The client jar will can then be found at kudu-client/target.

Running the Tests

The unit tests will start a master and a tablet
server using the flags file located in the src/test/resources/
directory. The tests will locate the master and tablet server
binaries by looking in ‘build/latest/bin’ from the root of
the git repository. If you have recently built the C++ code
for Kudu, those should be present already.

Once everything is setup correctly, run:

$ mvn test

If for some reason the binaries aren’t in the expected location
as shown above, you can pass
-DbinDir=/path/to/directory.

Integration tests, including tests which cover Hadoop integration,
may be run with:

$ mvn verify

Building the Kudu-Spark integration for Spark 2.x with Scala 2.11

The Spark integration builds for Spark 1.x and Scala 2.10 by default.
Additionally, there is a build profile available for Spark 2.x with
Scala 2.11: from the kudu-spark directory, run

$ mvn clean package -P spark2_2.11

The two artifactIds are

  1. kudu-spark_2.10 for Spark 1.x with Scala 2.10
  2. kudu-spark2_2.11 for Spark 2.x with Scala 2.11

State of Eclipse integration

Maven projects can be integrated with Eclipse in one of two
ways:

  1. Import a Maven project using Eclipse’s m2e plugin.
  2. Generate Eclipse project files using maven’s
    maven-eclipse-plugin plugin.

Each approach has its own pros and cons.

m2e integration (Eclipse to Maven)

The m2e approach is generally recommended as m2e is still
under active development, unlike maven-eclipse-plugin. Much
of the complexity comes from how m2e maps maven lifecycle
phases to Eclipse build actions. The problem is that m2e
must be told what to do with each maven plugin, and this
information is either conveyed through explicit mapping
metadata found in pom.xml, or in an m2e “extension”. m2e
ships with extensions for some of the common maven plugins,
but not for maven-antrun-plugin or maven-protoc-plugin. The
explicit metadata mapping found in kudu-client/pom.xml has
placated m2e in both cases (in Eclipse see
kudu-client->Properties->Maven->Lifecycle Mapping).
Nevertheless, maven-protoc-plugin isn’t being run correctly.

To work around this, you can download, build, and install a
user-made m2e extension for maven-protoc-plugin:

http://www.masterzen.fr/2011/12/25/protobuf-maven-m2e-and-eclipse-are-on-a-boat

See http://wiki.eclipse.org/M2E_plugin_execution_not_covered
for far more excruciating detail.

maven-eclipse-plugin (Maven to Eclipse)

The maven-eclipse-plugin approach, despite being old
fashioned and largely unsupported, is easier to use. The
very first time you want to use it, run the following:

$ mvn -Declipse.workspace= eclipse:configure-workspace

This will add the M2_REPO classpath variable to Eclipse. You
can verify this in
Preferences->Java->Build Path->Classpath Variables. It
should be set to /home/<user>/.m2/repository.

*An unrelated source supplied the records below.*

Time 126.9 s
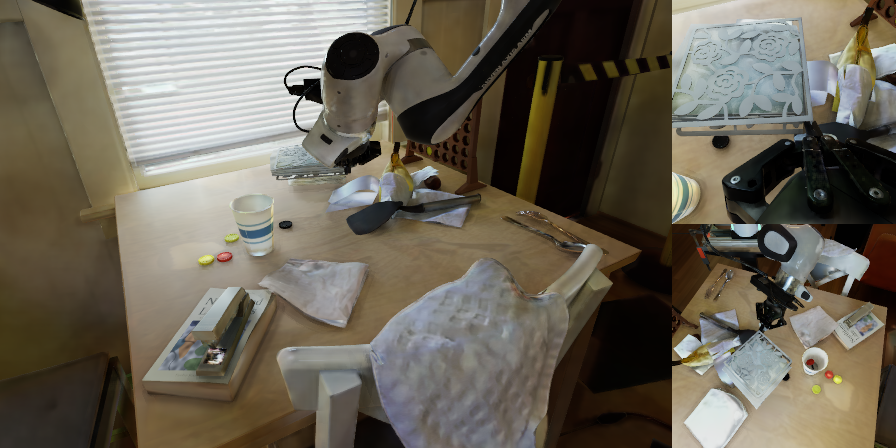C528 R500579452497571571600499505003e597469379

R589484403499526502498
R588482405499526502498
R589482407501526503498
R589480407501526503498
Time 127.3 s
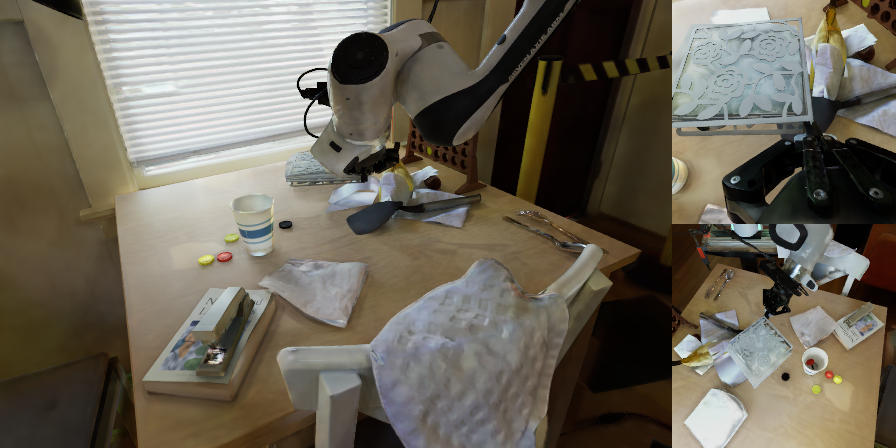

To generate the Eclipse project files, run:

$ mvn eclipse:eclipse

If you want to look at Javadoc/source in Eclipse for
dependent artifacts, run:

$ mvn eclipse:eclipse -DdownloadJavadocs=true -DdownloadSources=true

So what’s the problem with maven-eclipse-plugin? The issue
lies with maven-protoc-plugin. Because all of our .proto
files are in src/kudu, the “resource path” in
maven-protoc-plugin must be absolute and prefixed with
${project.baseDir). This absolute path is copied verbatim
to an Eclipse .classpath , and Eclipse
doesn’t know what to do with it, causing it avoid building
kudu-client altogether. Other plugins (like
maven-avro-plugin) don’t seem to have this problem, so it’s
likely a bug in maven-protoc-plugin.

There’s a simple workaround: delete the errant folder within
Eclipse and refresh the kudu-client project.